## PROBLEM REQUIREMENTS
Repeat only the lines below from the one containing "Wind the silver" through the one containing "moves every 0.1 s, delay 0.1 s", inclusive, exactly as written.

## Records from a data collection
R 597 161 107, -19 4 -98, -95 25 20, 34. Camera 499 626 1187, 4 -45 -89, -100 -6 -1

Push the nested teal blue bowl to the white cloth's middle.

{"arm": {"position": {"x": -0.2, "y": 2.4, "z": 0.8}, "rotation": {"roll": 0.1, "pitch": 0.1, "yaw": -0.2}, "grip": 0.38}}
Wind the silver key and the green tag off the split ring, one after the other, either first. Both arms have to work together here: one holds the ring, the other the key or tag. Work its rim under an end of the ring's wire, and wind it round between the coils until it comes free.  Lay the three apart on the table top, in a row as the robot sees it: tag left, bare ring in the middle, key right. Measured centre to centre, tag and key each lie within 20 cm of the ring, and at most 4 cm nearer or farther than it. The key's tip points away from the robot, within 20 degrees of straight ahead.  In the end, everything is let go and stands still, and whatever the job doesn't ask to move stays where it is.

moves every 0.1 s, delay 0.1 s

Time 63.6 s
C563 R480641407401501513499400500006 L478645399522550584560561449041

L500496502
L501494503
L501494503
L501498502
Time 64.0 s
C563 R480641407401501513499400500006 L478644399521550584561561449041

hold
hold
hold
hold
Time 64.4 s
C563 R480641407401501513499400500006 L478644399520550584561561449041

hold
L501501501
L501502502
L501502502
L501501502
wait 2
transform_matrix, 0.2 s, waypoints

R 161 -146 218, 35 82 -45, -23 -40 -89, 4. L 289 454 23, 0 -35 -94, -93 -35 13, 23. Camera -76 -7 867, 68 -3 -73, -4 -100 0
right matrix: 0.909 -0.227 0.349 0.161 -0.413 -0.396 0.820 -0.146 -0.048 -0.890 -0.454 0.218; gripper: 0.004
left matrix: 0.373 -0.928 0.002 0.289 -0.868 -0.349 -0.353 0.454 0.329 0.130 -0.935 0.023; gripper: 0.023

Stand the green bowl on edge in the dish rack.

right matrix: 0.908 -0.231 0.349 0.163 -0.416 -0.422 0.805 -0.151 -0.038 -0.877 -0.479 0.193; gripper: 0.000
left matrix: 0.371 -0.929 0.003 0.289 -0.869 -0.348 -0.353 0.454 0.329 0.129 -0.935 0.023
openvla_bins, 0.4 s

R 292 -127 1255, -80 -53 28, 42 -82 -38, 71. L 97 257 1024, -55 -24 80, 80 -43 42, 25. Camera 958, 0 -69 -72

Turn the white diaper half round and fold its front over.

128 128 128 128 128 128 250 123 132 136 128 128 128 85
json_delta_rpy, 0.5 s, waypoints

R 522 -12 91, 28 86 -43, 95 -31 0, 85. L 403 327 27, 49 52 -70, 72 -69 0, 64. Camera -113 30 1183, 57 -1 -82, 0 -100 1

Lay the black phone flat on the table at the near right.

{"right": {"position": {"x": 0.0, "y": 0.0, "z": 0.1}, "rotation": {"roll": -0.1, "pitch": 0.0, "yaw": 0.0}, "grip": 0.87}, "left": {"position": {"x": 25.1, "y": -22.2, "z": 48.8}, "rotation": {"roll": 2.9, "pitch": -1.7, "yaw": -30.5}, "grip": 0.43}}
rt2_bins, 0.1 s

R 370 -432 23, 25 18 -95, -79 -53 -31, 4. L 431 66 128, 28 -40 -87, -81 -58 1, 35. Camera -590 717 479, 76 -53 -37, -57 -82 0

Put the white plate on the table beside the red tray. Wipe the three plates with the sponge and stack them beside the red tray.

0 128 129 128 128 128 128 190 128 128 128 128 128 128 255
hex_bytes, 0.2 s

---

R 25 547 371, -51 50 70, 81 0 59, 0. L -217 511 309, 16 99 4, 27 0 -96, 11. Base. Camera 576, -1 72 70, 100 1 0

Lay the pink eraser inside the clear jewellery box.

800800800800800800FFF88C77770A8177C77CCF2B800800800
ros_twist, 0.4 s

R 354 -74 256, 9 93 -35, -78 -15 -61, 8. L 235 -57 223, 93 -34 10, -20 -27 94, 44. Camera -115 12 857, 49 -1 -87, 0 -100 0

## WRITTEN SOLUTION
Wind the silver key and the green tag off the split ring, one after the other, either first. Both arms have to work together here: one holds the ring, the other the key or tag. Work its rim under an end of the ring's wire, and wind it round between the coils until it comes free.  Lay the three apart on the table top, in a row as the robot sees it: tag left, bare ring in the middle, key right. Measured centre to centre, tag and key each lie within 20 cm of the ring, and at most 4 cm nearer or farther than it. The key's tip points away from the robot, within 20 degrees of straight ahead.  In the end, everything is let go and stands still, and whatever the job doesn't ask to move stays where it is.

moves every 0.1 s, delay 0.1 s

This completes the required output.